Delphine de
Vigan publie No et moi aux Editions Jean-Claude Lattès ( 22
Août 2007)

Résumé du
Roman
Lou Bertignac a 13 ans, un QI de
160 et des questions plein la tête. Les yeux grand ouverts, elle
observe les gens, collectionne les mots, se livre à des expériences
domestiques et dévore les encyclopédies.
Enfant unique d’une famille en déséquilibre, entre une mère brisée
et un père champion de la bonne humeur feinte, dans l’obscurité
d’un appartement dont les rideaux restent tirés, Lou invente des théories
pour apprivoiser le monde.
A la gare d’Austerlitz, elle rencontre No, une jeune fille SDF à
peine plus âgée qu’elle.
No, son visage fatigué, ses vêtements sales, son silence.

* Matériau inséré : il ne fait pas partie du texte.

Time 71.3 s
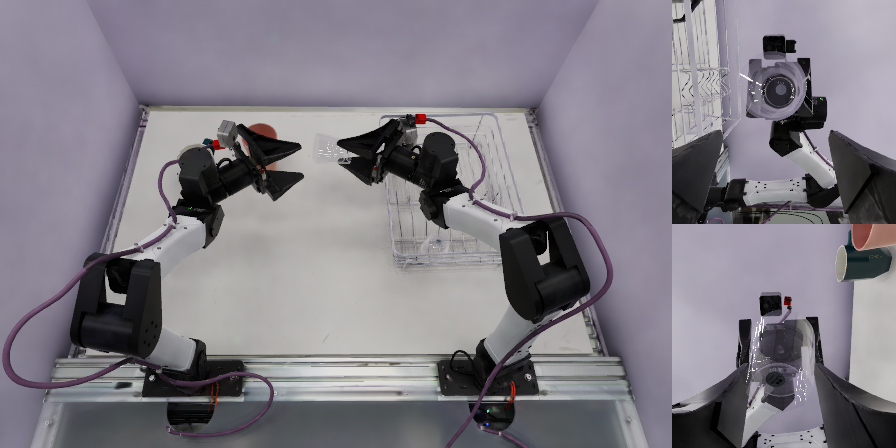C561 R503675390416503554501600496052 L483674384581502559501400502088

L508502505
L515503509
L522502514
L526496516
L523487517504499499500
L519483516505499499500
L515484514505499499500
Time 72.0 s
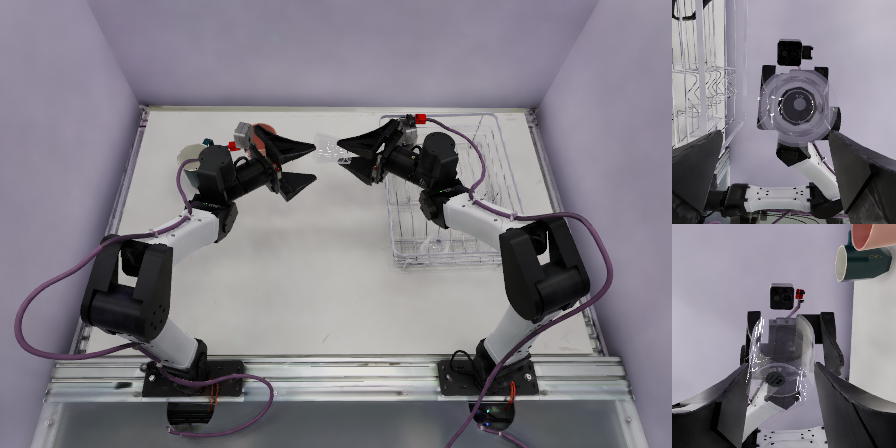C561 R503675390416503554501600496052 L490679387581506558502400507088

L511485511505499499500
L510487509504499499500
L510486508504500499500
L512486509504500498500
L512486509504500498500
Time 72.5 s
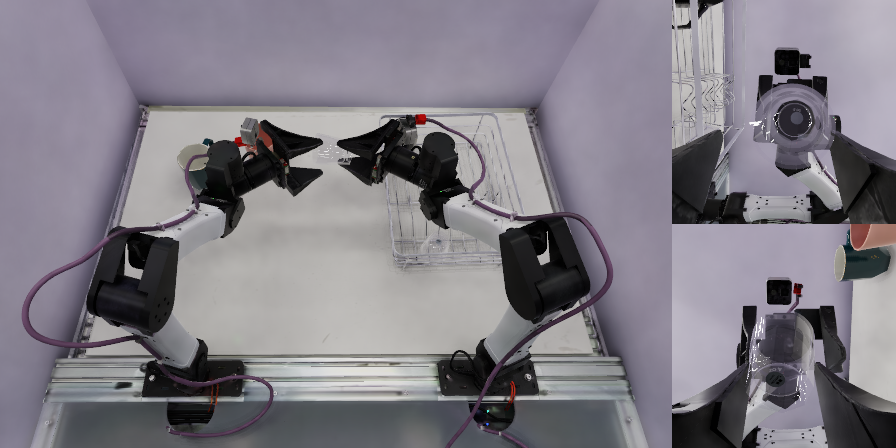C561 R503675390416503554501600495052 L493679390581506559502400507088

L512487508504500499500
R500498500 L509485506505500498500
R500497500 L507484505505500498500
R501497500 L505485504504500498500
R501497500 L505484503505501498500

No, privée d’amour, rebelle, sauvage.
No dont l’errance et la solitude questionnent le monde.
Des hommes et des femmes dorment dans la rue, font la queue pour un
repas chaud, marchent pour ne pas mourir de froid. « Les choses sont ce
qu’elles sont ». Voilà ce dont il faudrait se contenter pour
expliquer la violence qui nous entoure. Ce qu’il faudrait admettre.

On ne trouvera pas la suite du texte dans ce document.